- Creation date: 1601
- Created by: Wanli Emperor
- Peerage: 1st-rank princely peerage for imperial son of Ming Dynasty
- First holder: Zhu Changxun, Prince Zhong
- Last holder: Zhu Yousong (the 2nd prince)
- Status: Extinct
- Extinction date: 1644 (absorbed into the crown)
- Seat: Luoyang

= Prince of Fu (Ming dynasty) =

Ming era peerage

Prince of Fu (福王), was a first-rank princely peerage used during the Ming dynasty, this peerage title was created by Wanli Emperor. The first Prince of Fu was Zhu Changxun, 3rd son of Wanli Emperor. This peerage had 2 cadet commandery princely peerages, all of these second-rank peerages had not inherited.
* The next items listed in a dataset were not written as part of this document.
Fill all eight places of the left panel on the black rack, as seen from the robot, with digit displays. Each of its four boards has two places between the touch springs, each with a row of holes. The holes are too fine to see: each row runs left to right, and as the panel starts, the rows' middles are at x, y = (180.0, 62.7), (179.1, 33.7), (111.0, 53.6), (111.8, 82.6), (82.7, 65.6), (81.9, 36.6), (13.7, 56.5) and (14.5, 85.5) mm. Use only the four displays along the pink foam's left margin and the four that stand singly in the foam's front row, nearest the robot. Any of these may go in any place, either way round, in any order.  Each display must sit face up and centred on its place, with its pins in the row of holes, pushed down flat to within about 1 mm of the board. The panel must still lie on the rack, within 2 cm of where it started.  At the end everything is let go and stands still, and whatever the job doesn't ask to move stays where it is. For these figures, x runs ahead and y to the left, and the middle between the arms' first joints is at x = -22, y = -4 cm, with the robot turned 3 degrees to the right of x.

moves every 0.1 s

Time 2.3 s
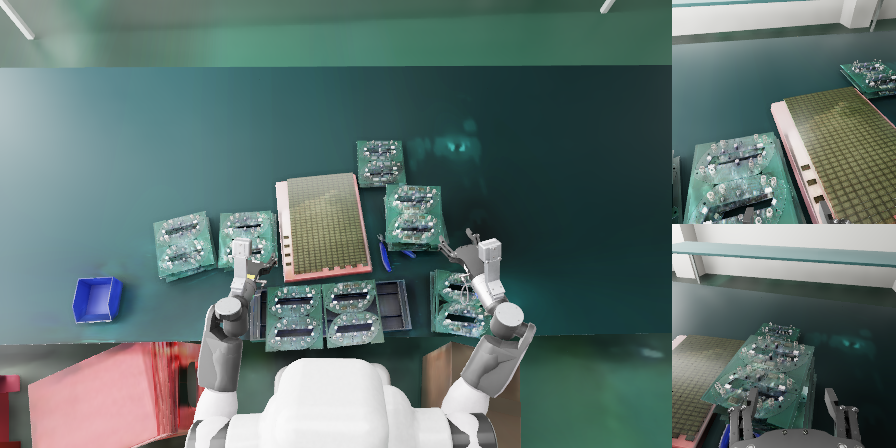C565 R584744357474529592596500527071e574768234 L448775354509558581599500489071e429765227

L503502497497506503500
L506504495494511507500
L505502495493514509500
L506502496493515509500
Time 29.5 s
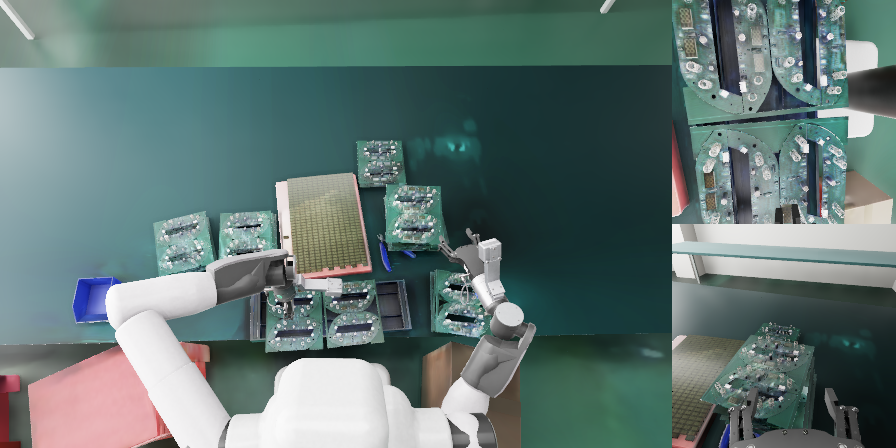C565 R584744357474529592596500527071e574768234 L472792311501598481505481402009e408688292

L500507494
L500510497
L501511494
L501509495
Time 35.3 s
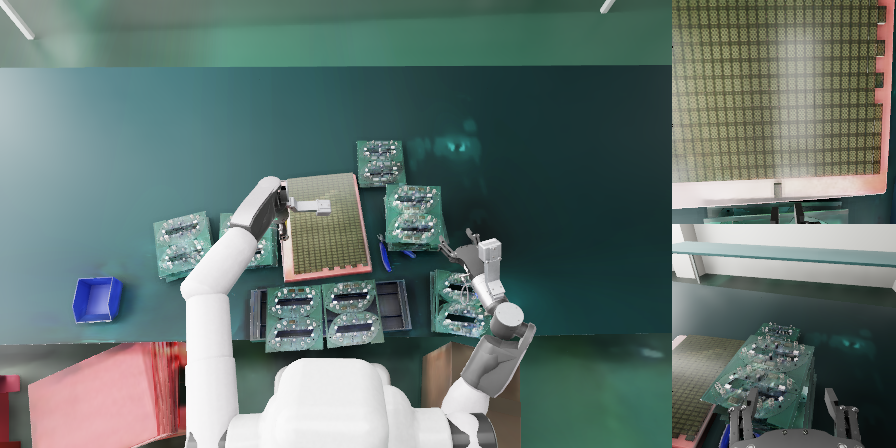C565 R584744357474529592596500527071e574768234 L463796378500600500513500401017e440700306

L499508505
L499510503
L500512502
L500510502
The first Southern Ming emperor, Zhu Yousong (Hongguang Emperor) was the last title holder of this peerage.

==Generation name / poem==
As members of this peerage was descentants of Yongle Emperor, their generation poem was:-

"Gao Zhan Qi Jian You, Hou Zai Yi Chang You. Ci He Yi Bo Zhong, Jian Jing Di Xian You"
高瞻祁見祐，厚載翊常由。慈和怡伯仲，簡靖迪先猷

This peerage used the poem until You (由) generation.

==Members==

- Zhu Changxun (1st), Wanli Emperor's 3rd son. He granted and held the title of Prince of Fu in 1601. He took his fief in 1614. He was killed in 1641. Full posthumous name: Prince Zhong of Fu (福忠王)
  - 1st son: Zhu Yousong (2nd), initially held the title of a commandery prince under the title Comm. Prince of Dechang (德昌郡王). He succeeded and held the title of Prince of Fu from 1643 to 1644. He ascended the throne in 1644 as Southern Ming emperor in 1644.
  - 2nd son: Zhu Youju (朱由榘; born 26 Jul 1609), held the title of a commandery prince under the title Comm. Prince Yingshang (潁上郡王) from 1617 to 1643. He was posthumously bestowed under the posthumous title ""Prince Chong of Ying" (潁沖王).
  - 3rd son: Zhu Youhua (朱由樺), he held the title of his eldest brother, Comm. Prince of Dechang. He was posthumously bestowed under the title "Prince Huai of De" (德懷王).